I run a shaking hand down my face and force myself to focus.
Stick with the plan.
Get the money.
Go get Jade and the Bees.
This mantra is the only thing keeping me sane.
I pull up Ed’s contact card and tap the number for his cell, my leg jiggling against the steering wheel. To my left, a neat line of crepe myrtles flutter under a stiff wind, and I start the car and crank up the heat even though I’m sweating. Panic sweat, the kind that makes you feel cold and slightly nauseous, like you’re coming down with the flu. I gun the gas and the vents spew lukewarm air.
One ring. Two rings. Three. I suck a breath and hold it there, ready to let loose a primal scream if Ed doesn’t pick up.
On the fourth ring, a slurp of garbled static beats through the truck’s speakers, followed by a fumbling of metal against fabric and finally, thankfully, Ed’s voice.
“Hey, Cam. I was just about to give you a call.”
Relief shoots through my veins like a drug, and I settle the phone in the cupholder, then throw the gearshift in Reverse. “Ed, please. For the love of God, please tell me you’ve got good news.”
I look over my shoulder and punch the gas, swinging the truck backward into the mostly empty lot. I’ve already thought about the best way to Ed’s office, on the fourteenth floor of a high-rise on the Buckhead loop, already plugged the coordinates into Waze. I screech to a stop and shove the gearshift into Drive, but Ed’s next words freeze my fist around the stick.

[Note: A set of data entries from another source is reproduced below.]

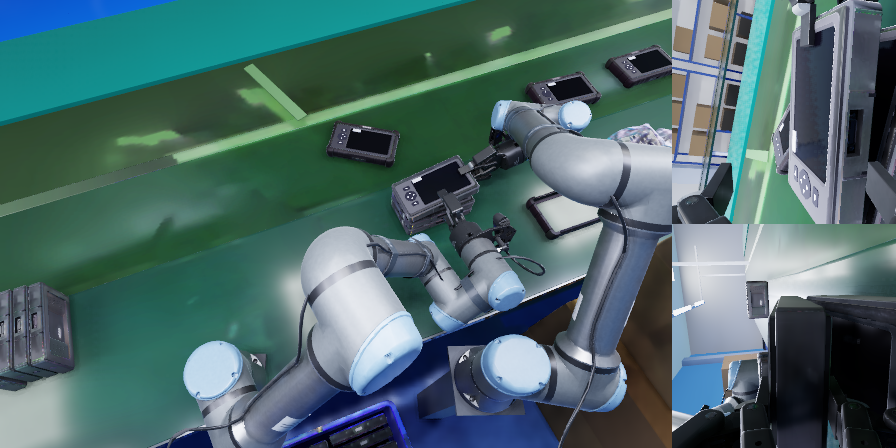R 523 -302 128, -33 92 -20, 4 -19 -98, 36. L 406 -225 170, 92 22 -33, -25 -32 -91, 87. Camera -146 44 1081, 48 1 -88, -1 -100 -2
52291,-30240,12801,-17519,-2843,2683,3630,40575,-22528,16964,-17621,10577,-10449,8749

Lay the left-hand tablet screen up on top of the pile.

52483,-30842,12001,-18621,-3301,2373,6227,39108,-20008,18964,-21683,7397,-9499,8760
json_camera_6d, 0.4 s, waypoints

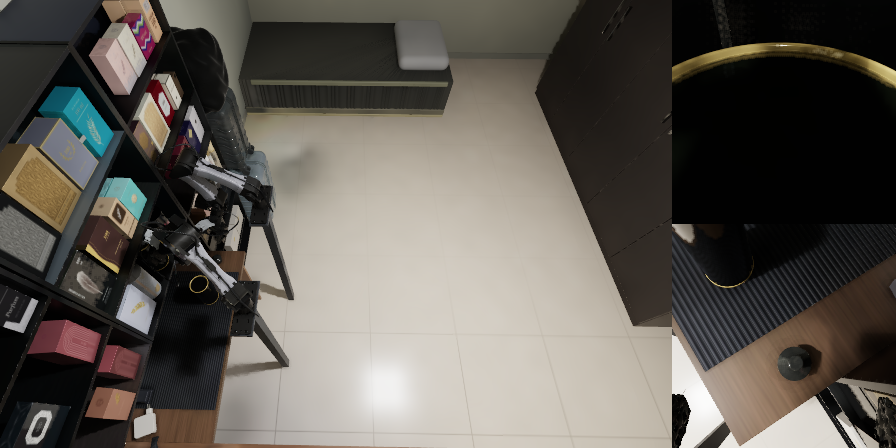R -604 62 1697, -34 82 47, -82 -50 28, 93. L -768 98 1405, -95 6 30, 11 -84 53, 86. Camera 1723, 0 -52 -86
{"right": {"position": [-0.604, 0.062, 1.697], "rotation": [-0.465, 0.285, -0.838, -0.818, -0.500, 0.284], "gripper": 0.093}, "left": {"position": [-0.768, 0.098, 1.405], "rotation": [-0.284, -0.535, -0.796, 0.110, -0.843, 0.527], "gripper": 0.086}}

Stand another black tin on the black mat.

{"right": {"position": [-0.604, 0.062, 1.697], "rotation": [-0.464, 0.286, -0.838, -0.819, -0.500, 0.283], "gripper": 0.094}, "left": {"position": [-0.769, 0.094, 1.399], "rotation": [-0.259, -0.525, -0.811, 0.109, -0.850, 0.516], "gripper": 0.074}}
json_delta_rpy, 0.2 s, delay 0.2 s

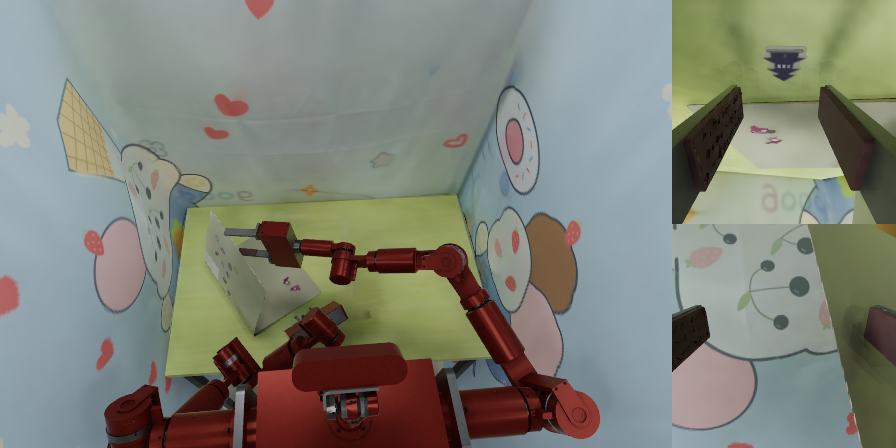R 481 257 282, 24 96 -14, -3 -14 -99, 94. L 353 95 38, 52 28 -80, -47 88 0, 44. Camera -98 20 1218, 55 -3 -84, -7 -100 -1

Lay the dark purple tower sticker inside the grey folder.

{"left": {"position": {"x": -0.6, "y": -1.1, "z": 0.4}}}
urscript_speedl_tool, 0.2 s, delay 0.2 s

“I’ve got some news, yes, but I’m not certain it’s the good news you’re hoping for.”
A sick tremor works its way across my torso. “Please, Ed. I’m begging you. I am desperate.”
“Yeah. I’m getting that, Cam, and I want you to know that I really went to the mat for you. My boss may be all smiles at those soccer games and cocktail parties we’re always inviting you and Jade to, but here at the bank Alissa is a hard-ass, and she plays by the rules. I have very little wiggle room in these matters.”
The parking lot in front of me smears, a hazy gray wash of asphalt and skeleton branches and gauzy air. “I don’t have time for guessing games, Ed. Just tell me what she said so I can figure out how I’m going to plug the hole.”
“Basically, it’s a yes but. Yes, Alissa agreed to extend a loan to cover the time it takes for us to cash out your IRA, but there are two strings attached. First, she capped the loan at $350,000. Now I realize your IRA is worth much more than that, and that’s great news on the back end, but as far as extending the money up front, Alissa was pretty adamant. Three-fifty is as much as we’ll be able to get out of her.”
I don’t have to do the math: $350K, plus the cash in the bag on the seat next to me, is a little over half of what I need for the ransom. That leaves one hell of a hole, but it’s an amount that feels a little more feasible. My mind kicks into overdrive, racing through a mental Rolodex of people I know with that kind of cash. Business-owner pals whose fields are cash driven, friends who flaunt wives hung with diamond jewelry and Birkin bags, who blather on about yachts and vacation homes and who have homes with panic rooms and safes stuffed with cash.
Only problem is, why would they give any of that money to me?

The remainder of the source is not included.